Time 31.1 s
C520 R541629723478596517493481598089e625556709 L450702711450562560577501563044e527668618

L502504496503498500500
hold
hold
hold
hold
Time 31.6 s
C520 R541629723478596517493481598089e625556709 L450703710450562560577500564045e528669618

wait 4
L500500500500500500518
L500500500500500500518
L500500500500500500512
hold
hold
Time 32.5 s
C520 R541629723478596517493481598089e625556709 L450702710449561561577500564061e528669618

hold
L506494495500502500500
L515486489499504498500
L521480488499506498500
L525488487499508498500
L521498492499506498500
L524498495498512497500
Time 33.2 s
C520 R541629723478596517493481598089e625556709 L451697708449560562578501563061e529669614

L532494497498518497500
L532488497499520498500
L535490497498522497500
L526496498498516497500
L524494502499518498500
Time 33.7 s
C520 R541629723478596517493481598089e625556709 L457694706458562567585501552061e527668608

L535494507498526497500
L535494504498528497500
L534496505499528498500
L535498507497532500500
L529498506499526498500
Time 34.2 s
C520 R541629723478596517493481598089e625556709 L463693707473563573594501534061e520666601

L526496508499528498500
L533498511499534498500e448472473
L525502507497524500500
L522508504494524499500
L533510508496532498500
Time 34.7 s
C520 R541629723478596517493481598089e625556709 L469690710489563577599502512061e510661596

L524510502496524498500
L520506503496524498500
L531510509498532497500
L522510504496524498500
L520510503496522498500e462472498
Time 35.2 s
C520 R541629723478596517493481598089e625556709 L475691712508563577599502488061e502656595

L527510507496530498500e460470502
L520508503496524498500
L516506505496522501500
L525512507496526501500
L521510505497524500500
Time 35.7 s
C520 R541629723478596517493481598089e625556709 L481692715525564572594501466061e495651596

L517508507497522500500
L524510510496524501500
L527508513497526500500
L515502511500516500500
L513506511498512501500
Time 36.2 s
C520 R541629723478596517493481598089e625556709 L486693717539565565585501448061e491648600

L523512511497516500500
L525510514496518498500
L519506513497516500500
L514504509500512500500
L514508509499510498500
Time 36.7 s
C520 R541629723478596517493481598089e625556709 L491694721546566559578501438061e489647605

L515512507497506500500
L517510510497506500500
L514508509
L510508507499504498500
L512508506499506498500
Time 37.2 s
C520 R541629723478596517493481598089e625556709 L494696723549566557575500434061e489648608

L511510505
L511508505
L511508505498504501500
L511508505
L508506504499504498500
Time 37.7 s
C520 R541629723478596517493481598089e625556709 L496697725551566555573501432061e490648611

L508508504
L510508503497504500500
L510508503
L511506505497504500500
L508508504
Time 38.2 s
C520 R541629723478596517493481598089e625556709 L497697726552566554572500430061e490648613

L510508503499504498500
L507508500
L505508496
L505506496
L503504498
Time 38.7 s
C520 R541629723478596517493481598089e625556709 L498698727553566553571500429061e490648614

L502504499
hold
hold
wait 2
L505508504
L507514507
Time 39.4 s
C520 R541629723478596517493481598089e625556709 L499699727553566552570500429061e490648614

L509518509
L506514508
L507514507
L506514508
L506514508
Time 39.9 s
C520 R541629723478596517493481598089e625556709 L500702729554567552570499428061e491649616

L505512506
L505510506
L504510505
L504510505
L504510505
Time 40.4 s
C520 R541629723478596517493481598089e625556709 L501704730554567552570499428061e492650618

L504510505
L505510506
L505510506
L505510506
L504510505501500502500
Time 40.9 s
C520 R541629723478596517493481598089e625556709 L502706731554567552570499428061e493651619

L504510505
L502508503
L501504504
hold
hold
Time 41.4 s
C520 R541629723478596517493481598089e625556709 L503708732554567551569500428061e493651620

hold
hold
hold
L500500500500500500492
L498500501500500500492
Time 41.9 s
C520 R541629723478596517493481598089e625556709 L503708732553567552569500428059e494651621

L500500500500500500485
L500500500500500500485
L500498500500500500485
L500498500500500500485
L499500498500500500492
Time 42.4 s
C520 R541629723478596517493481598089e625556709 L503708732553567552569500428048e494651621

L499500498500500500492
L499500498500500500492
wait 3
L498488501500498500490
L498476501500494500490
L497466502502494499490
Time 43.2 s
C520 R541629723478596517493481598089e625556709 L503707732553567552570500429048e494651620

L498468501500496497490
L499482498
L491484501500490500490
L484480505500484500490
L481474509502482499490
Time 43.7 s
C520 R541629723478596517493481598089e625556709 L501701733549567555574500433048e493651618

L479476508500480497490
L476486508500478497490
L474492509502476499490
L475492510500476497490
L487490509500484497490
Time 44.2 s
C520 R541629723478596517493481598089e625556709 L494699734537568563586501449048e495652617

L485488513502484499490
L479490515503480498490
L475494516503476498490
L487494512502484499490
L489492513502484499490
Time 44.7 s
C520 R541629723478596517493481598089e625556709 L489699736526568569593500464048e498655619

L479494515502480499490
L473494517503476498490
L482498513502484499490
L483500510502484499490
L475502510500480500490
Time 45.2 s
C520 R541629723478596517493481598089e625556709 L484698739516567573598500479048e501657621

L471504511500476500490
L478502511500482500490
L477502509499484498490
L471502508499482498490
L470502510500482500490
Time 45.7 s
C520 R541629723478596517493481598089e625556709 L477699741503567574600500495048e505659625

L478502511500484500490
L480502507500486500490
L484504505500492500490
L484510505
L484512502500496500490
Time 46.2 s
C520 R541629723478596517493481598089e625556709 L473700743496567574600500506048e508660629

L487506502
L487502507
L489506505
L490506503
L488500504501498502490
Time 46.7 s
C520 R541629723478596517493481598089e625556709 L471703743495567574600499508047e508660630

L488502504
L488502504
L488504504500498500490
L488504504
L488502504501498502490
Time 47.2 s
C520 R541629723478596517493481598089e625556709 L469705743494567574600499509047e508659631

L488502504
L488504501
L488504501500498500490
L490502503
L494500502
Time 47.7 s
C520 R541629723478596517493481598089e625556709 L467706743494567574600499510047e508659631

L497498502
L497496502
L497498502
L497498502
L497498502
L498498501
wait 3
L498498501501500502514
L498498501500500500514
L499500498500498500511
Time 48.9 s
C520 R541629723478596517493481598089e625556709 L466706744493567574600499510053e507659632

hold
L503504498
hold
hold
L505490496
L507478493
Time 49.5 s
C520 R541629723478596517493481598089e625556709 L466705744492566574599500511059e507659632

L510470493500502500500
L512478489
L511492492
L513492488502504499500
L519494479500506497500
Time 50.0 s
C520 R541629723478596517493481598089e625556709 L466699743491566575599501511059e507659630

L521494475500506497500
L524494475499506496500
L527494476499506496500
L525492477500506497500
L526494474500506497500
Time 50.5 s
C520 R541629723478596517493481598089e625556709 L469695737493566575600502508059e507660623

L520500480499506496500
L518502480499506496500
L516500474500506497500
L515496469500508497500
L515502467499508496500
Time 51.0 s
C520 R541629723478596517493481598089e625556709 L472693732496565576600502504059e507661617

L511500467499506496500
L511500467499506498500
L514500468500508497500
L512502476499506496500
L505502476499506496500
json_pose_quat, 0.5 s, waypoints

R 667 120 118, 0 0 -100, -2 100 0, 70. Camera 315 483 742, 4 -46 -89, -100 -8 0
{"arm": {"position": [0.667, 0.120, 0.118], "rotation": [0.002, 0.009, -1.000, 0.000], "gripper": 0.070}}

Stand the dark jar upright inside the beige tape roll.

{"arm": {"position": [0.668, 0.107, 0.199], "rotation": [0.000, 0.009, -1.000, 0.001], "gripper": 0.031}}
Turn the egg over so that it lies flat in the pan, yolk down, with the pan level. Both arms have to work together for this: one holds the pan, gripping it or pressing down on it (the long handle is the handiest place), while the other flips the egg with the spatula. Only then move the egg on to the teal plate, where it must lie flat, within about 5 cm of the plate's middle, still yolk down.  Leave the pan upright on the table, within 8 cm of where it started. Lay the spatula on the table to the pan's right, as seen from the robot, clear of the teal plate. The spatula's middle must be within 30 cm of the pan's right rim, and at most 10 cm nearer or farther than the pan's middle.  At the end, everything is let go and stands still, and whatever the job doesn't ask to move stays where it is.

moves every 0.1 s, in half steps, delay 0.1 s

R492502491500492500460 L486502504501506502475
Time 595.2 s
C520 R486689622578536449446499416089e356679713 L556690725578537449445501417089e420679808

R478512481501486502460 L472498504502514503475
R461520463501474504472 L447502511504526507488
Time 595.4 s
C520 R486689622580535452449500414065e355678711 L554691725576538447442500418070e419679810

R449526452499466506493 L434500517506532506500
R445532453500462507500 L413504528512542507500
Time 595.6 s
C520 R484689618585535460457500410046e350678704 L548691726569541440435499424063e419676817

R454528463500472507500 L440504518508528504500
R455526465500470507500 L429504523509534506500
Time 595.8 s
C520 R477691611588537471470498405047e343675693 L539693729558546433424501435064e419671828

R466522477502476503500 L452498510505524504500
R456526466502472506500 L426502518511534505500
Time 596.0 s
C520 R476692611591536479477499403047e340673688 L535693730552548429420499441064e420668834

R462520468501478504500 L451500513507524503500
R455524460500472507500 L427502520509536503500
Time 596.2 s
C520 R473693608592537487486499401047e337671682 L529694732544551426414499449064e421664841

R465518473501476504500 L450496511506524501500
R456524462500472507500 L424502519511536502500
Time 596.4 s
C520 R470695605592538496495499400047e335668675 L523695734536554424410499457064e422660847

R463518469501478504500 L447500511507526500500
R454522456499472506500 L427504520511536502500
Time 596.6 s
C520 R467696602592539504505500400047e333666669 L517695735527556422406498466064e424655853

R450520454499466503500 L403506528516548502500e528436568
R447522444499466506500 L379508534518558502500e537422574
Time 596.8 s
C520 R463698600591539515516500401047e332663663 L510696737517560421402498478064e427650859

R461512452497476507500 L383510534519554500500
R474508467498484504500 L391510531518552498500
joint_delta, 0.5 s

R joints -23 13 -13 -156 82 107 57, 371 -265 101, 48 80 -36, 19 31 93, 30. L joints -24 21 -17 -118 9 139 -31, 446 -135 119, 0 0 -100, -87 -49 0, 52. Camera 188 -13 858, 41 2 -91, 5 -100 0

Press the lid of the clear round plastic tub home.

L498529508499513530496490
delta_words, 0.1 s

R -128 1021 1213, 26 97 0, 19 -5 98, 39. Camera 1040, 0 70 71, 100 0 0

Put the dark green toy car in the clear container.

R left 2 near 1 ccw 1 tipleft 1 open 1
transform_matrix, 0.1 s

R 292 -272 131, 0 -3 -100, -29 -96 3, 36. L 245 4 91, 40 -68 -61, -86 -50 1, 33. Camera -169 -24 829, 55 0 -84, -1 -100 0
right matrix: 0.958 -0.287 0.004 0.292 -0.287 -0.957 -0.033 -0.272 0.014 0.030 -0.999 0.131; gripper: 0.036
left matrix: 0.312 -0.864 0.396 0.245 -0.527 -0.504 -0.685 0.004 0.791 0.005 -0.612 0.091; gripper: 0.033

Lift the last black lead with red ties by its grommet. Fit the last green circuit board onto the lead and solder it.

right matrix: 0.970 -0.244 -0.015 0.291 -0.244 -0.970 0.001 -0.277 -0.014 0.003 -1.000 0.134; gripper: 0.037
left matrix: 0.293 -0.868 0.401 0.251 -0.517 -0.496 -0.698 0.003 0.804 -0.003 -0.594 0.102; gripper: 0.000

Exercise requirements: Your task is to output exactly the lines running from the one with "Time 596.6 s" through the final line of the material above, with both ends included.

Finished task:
Time 596.6 s
C520 R467696602592539504505500400047e333666669 L517695735527556422406498466064e424655853

R450520454499466503500 L403506528516548502500e528436568
R447522444499466506500 L379508534518558502500e537422574
Time 596.8 s
C520 R463698600591539515516500401047e332663663 L510696737517560421402498478064e427650859

R461512452497476507500 L383510534519554500500
R474508467498484504500 L391510531518552498500
joint_delta, 0.5 s

R joints -23 13 -13 -156 82 107 57, 371 -265 101, 48 80 -36, 19 31 93, 30. L joints -24 21 -17 -118 9 139 -31, 446 -135 119, 0 0 -100, -87 -49 0, 52. Camera 188 -13 858, 41 2 -91, 5 -100 0

Press the lid of the clear round plastic tub home.

L498529508499513530496490
delta_words, 0.1 s

R -128 1021 1213, 26 97 0, 19 -5 98, 39. Camera 1040, 0 70 71, 100 0 0

Put the dark green toy car in the clear container.

R left 2 near 1 ccw 1 tipleft 1 open 1
transform_matrix, 0.1 s

R 292 -272 131, 0 -3 -100, -29 -96 3, 36. L 245 4 91, 40 -68 -61, -86 -50 1, 33. Camera -169 -24 829, 55 0 -84, -1 -100 0
right matrix: 0.958 -0.287 0.004 0.292 -0.287 -0.957 -0.033 -0.272 0.014 0.030 -0.999 0.131; gripper: 0.036
left matrix: 0.312 -0.864 0.396 0.245 -0.527 -0.504 -0.685 0.004 0.791 0.005 -0.612 0.091; gripper: 0.033

Lift the last black lead with red ties by its grommet. Fit the last green circuit board onto the lead and solder it.

right matrix: 0.970 -0.244 -0.015 0.291 -0.244 -0.970 0.001 -0.277 -0.014 0.003 -1.000 0.134; gripper: 0.037
left matrix: 0.293 -0.868 0.401 0.251 -0.517 -0.496 -0.698 0.003 0.804 -0.003 -0.594 0.102; gripper: 0.000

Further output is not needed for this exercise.